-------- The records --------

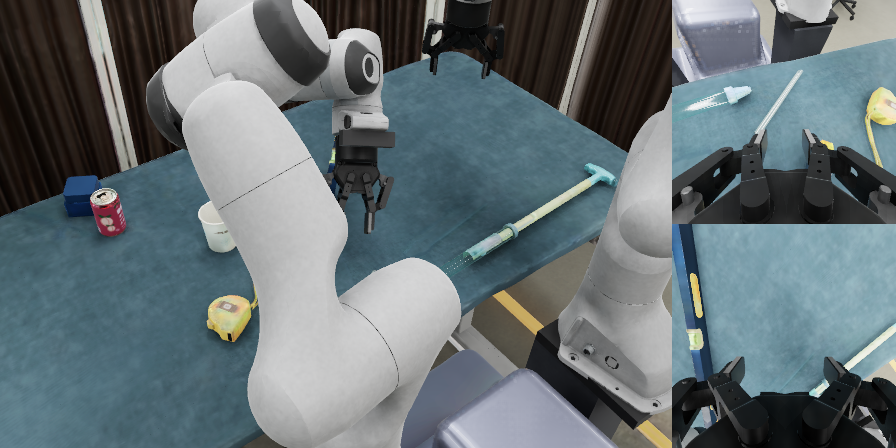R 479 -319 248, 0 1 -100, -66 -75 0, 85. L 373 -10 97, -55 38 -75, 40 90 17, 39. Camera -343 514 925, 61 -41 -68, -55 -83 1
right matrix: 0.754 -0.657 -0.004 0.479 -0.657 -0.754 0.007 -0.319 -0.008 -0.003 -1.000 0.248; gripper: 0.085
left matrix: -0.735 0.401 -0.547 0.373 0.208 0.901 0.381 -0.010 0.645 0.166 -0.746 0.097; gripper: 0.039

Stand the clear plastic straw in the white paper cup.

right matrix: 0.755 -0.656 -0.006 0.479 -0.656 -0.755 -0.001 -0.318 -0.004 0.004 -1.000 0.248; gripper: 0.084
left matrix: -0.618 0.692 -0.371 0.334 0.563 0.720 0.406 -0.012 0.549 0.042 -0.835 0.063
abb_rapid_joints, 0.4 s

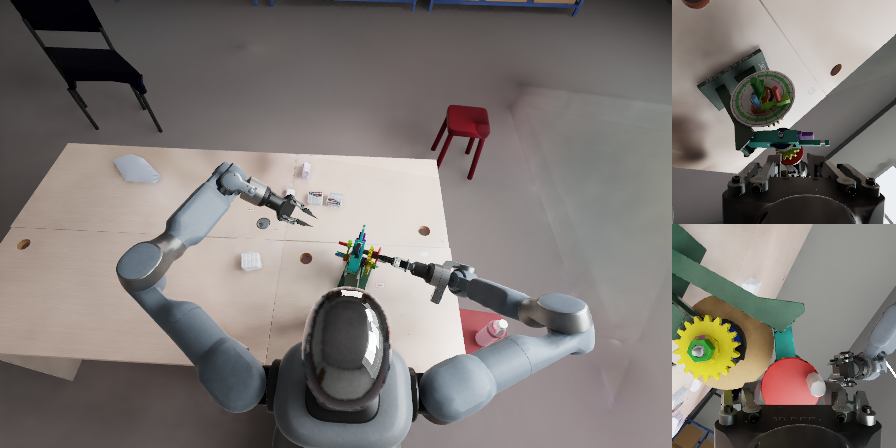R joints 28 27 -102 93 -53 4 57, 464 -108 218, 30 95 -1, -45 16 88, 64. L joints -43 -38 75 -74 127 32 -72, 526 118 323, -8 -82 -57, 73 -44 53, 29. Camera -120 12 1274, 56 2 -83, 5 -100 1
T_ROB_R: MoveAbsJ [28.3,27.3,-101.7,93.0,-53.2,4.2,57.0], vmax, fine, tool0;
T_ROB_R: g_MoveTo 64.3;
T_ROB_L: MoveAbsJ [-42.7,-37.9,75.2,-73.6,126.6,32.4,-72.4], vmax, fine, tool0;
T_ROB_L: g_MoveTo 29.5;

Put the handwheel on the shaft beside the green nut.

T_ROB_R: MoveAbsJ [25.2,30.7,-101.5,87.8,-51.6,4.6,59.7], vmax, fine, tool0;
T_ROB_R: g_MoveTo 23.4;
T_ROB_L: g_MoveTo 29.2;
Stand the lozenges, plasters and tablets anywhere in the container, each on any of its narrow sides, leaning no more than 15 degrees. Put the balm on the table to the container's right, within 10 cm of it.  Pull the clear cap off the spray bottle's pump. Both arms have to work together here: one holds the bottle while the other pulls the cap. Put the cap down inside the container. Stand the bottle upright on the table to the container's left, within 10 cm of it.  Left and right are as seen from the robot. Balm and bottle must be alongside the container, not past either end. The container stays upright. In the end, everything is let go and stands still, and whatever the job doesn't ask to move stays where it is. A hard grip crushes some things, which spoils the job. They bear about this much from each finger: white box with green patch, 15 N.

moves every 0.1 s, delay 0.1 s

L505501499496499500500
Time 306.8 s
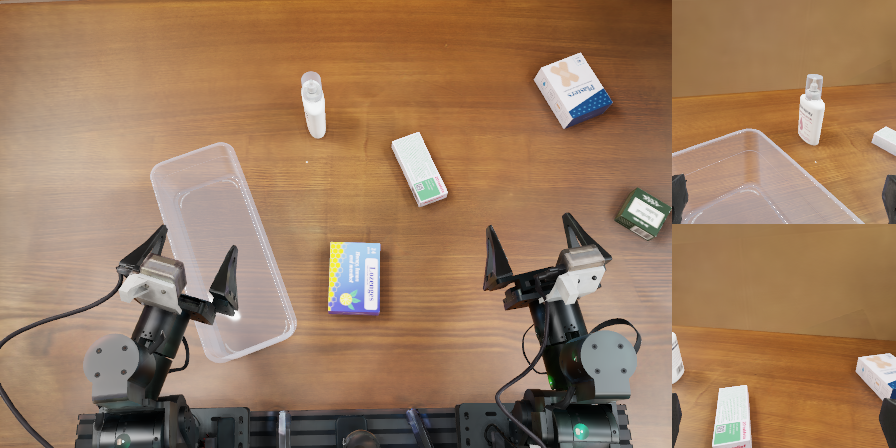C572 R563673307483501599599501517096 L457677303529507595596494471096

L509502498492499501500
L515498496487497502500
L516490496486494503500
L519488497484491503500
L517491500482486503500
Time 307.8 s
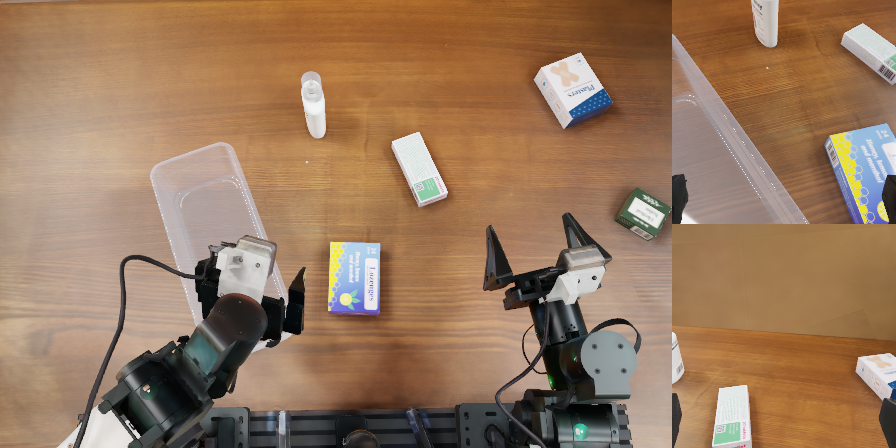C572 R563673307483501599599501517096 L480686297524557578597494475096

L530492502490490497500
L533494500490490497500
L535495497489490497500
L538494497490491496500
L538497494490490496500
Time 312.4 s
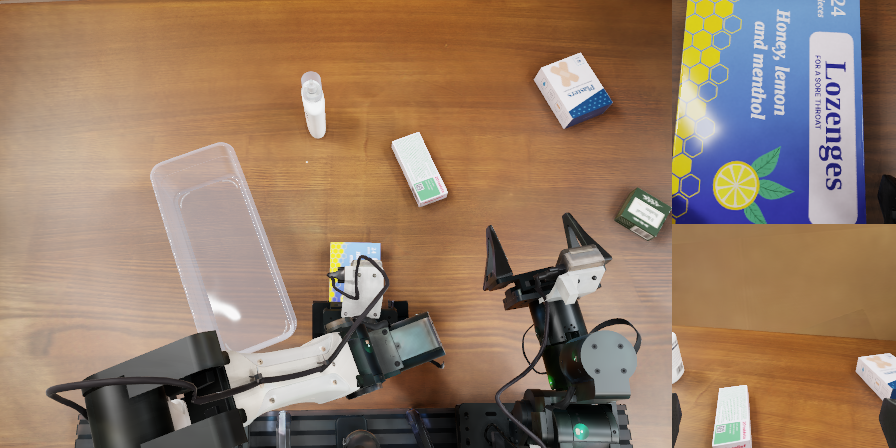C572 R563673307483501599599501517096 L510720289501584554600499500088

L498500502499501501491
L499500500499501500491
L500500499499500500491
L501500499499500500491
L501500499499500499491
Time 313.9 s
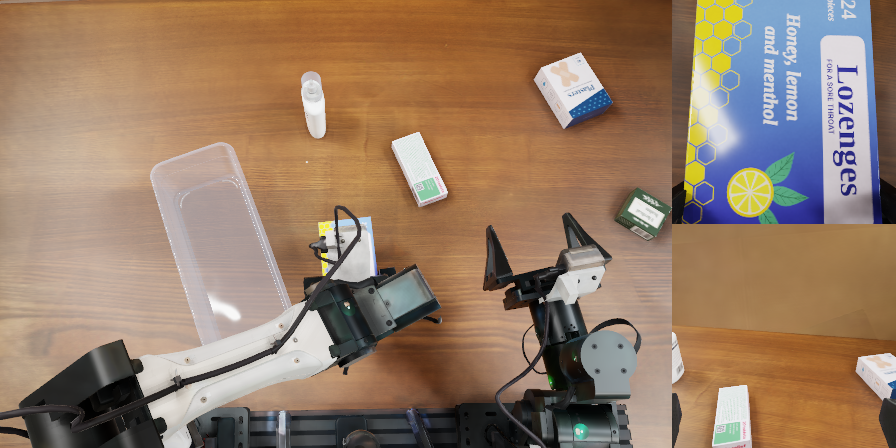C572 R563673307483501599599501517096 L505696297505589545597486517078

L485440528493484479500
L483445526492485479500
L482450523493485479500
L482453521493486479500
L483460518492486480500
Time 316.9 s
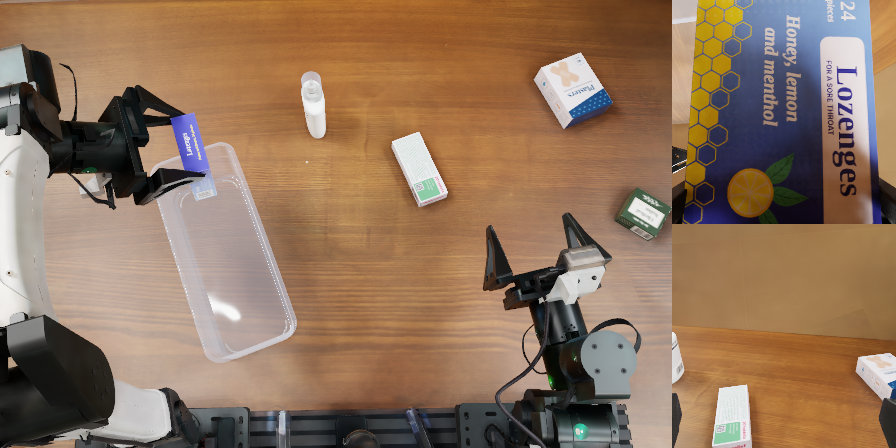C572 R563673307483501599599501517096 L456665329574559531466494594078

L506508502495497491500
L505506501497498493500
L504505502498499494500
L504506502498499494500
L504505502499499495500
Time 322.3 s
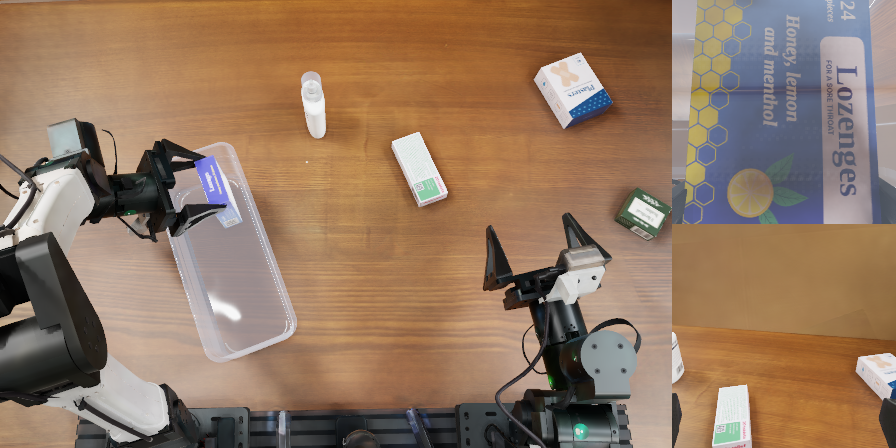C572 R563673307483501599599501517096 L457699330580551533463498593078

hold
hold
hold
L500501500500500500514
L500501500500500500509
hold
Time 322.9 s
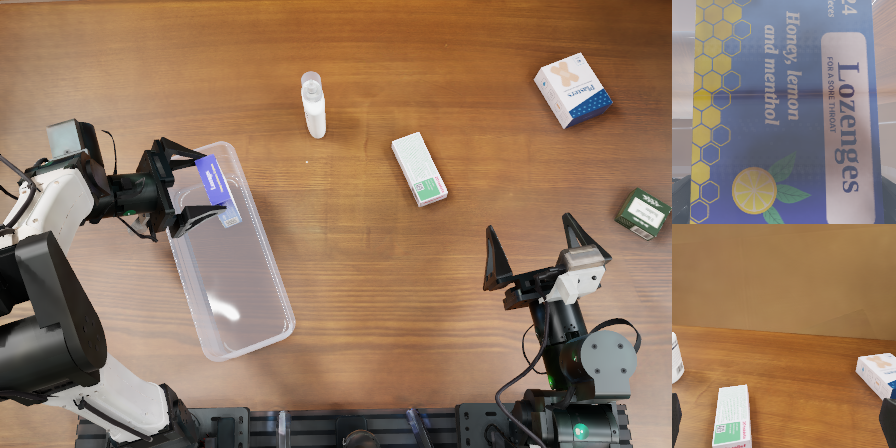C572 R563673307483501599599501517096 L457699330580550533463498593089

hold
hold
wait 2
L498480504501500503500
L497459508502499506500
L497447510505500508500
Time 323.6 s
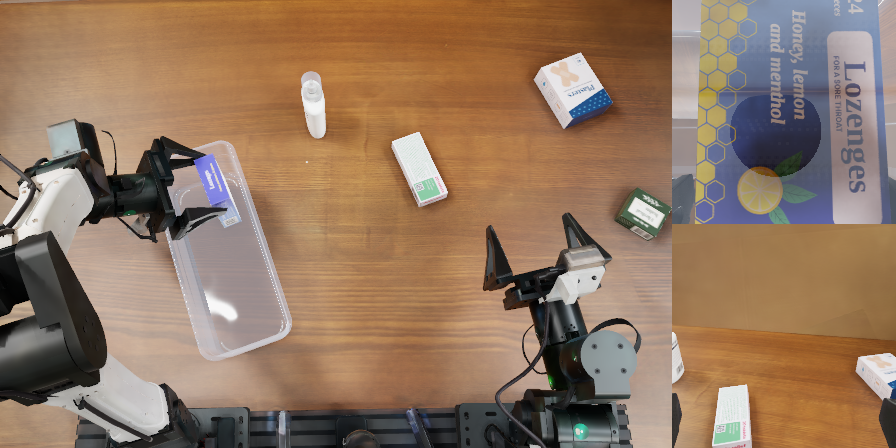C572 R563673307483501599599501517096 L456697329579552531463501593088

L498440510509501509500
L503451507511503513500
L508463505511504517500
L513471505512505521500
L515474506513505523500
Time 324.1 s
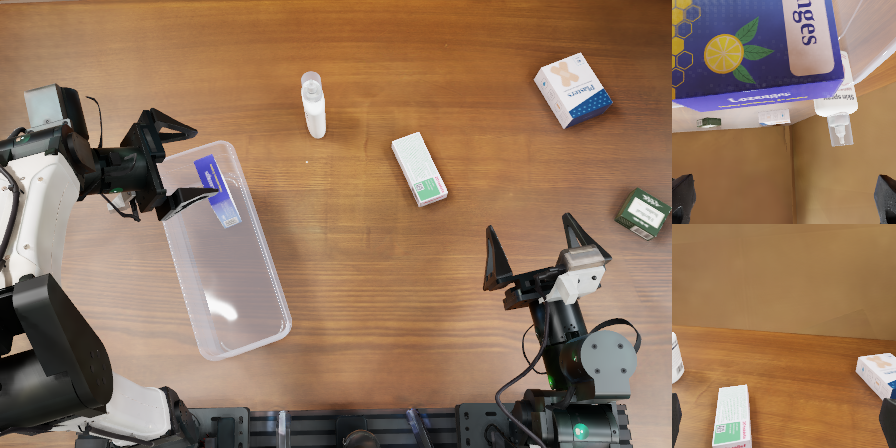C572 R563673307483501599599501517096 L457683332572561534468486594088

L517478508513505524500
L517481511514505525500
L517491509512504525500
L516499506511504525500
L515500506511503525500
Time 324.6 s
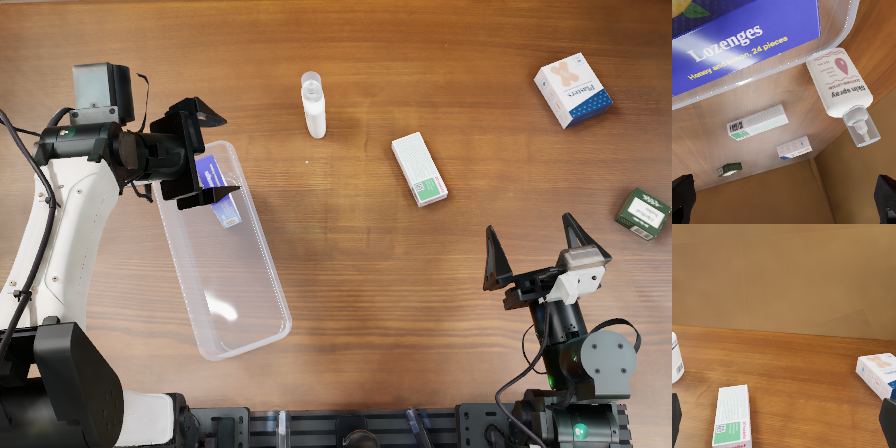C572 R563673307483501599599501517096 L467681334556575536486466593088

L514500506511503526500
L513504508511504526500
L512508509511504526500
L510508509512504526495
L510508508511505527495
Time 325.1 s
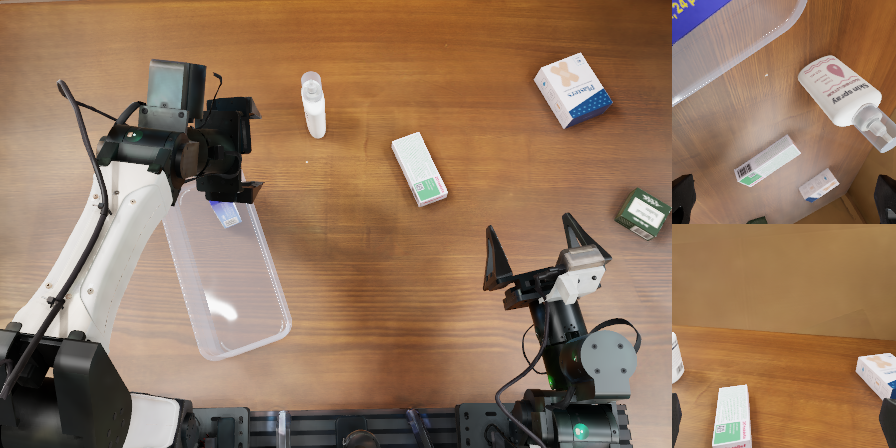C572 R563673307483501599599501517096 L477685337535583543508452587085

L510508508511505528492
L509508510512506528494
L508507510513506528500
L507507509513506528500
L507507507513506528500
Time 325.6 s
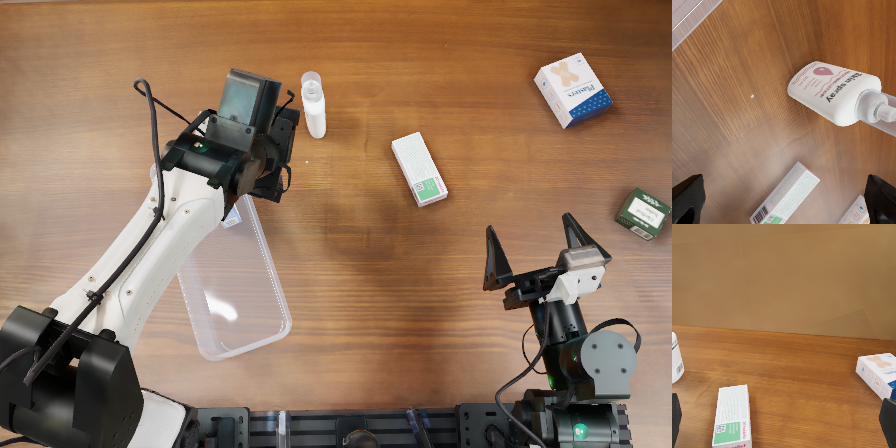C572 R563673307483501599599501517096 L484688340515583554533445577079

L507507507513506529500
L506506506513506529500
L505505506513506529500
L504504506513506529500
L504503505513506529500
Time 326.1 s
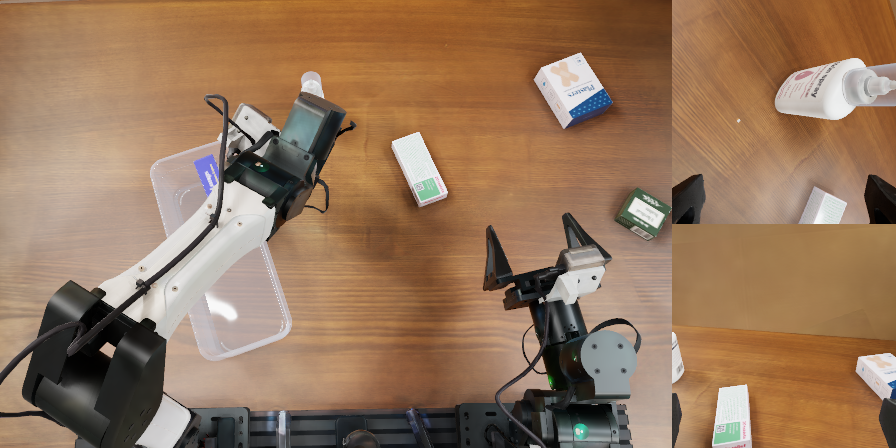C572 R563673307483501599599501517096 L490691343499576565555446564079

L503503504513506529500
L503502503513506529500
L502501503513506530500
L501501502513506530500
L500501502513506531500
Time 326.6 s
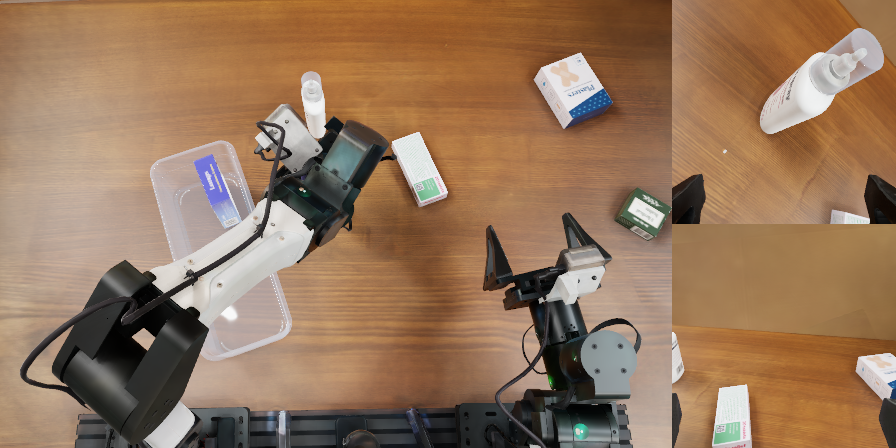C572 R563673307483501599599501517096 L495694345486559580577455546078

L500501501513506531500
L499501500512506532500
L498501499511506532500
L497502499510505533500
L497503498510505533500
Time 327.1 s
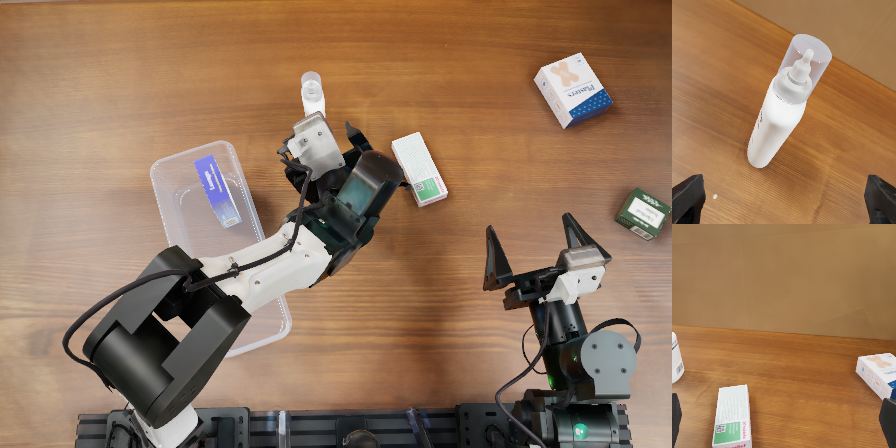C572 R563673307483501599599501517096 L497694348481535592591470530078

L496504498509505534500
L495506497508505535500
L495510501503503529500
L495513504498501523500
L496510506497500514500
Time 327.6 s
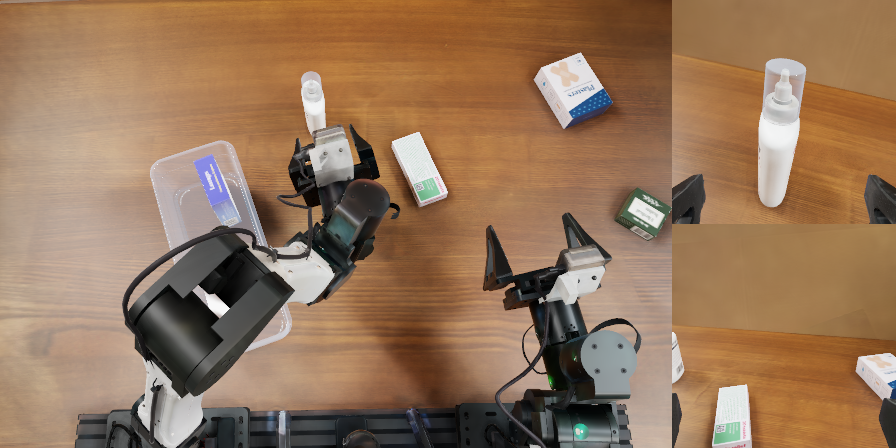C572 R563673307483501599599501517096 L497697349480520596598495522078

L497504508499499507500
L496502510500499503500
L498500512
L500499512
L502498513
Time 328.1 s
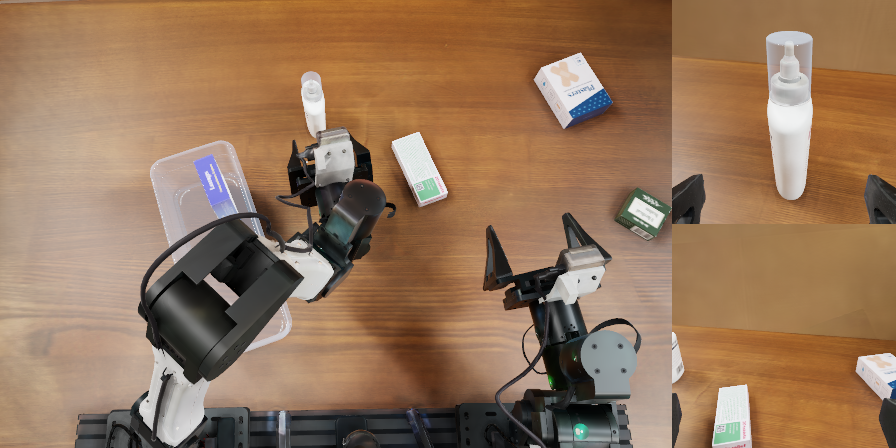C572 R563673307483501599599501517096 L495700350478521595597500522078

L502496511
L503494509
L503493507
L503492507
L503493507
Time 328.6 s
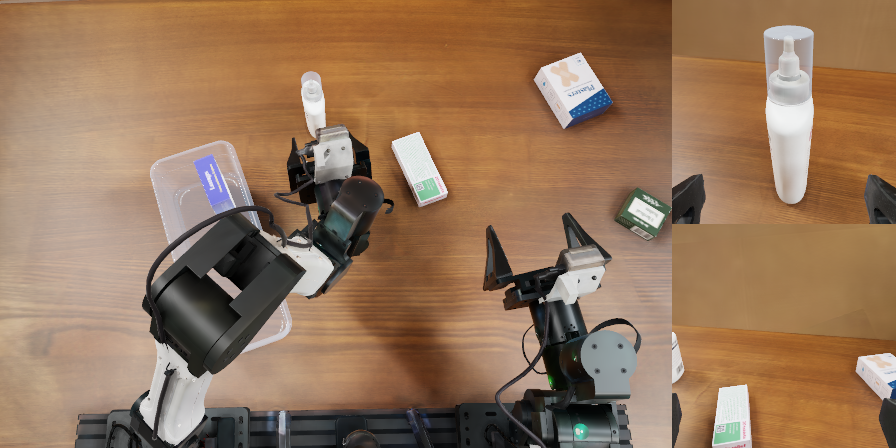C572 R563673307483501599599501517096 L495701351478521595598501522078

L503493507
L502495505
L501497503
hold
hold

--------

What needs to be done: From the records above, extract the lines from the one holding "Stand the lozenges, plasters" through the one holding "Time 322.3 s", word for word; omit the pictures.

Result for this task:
Stand the lozenges, plasters and tablets anywhere in the container, each on any of its narrow sides, leaning no more than 15 degrees. Put the balm on the table to the container's right, within 10 cm of it.  Pull the clear cap off the spray bottle's pump. Both arms have to work together here: one holds the bottle while the other pulls the cap. Put the cap down inside the container. Stand the bottle upright on the table to the container's left, within 10 cm of it.  Left and right are as seen from the robot. Balm and bottle must be alongside the container, not past either end. The container stays upright. In the end, everything is let go and stands still, and whatever the job doesn't ask to move stays where it is. A hard grip crushes some things, which spoils the job. They bear about this much from each finger: white box with green patch, 15 N.

moves every 0.1 s, delay 0.1 s

L505501499496499500500
Time 306.8 s
C572 R563673307483501599599501517096 L457677303529507595596494471096

L509502498492499501500
L515498496487497502500
L516490496486494503500
L519488497484491503500
L517491500482486503500
Time 307.8 s
C572 R563673307483501599599501517096 L480686297524557578597494475096

L530492502490490497500
L533494500490490497500
L535495497489490497500
L538494497490491496500
L538497494490490496500
Time 312.4 s
C572 R563673307483501599599501517096 L510720289501584554600499500088

L498500502499501501491
L499500500499501500491
L500500499499500500491
L501500499499500500491
L501500499499500499491
Time 313.9 s
C572 R563673307483501599599501517096 L505696297505589545597486517078

L485440528493484479500
L483445526492485479500
L482450523493485479500
L482453521493486479500
L483460518492486480500
Time 316.9 s
C572 R563673307483501599599501517096 L456665329574559531466494594078

L506508502495497491500
L505506501497498493500
L504505502498499494500
L504506502498499494500
L504505502499499495500
Time 322.3 s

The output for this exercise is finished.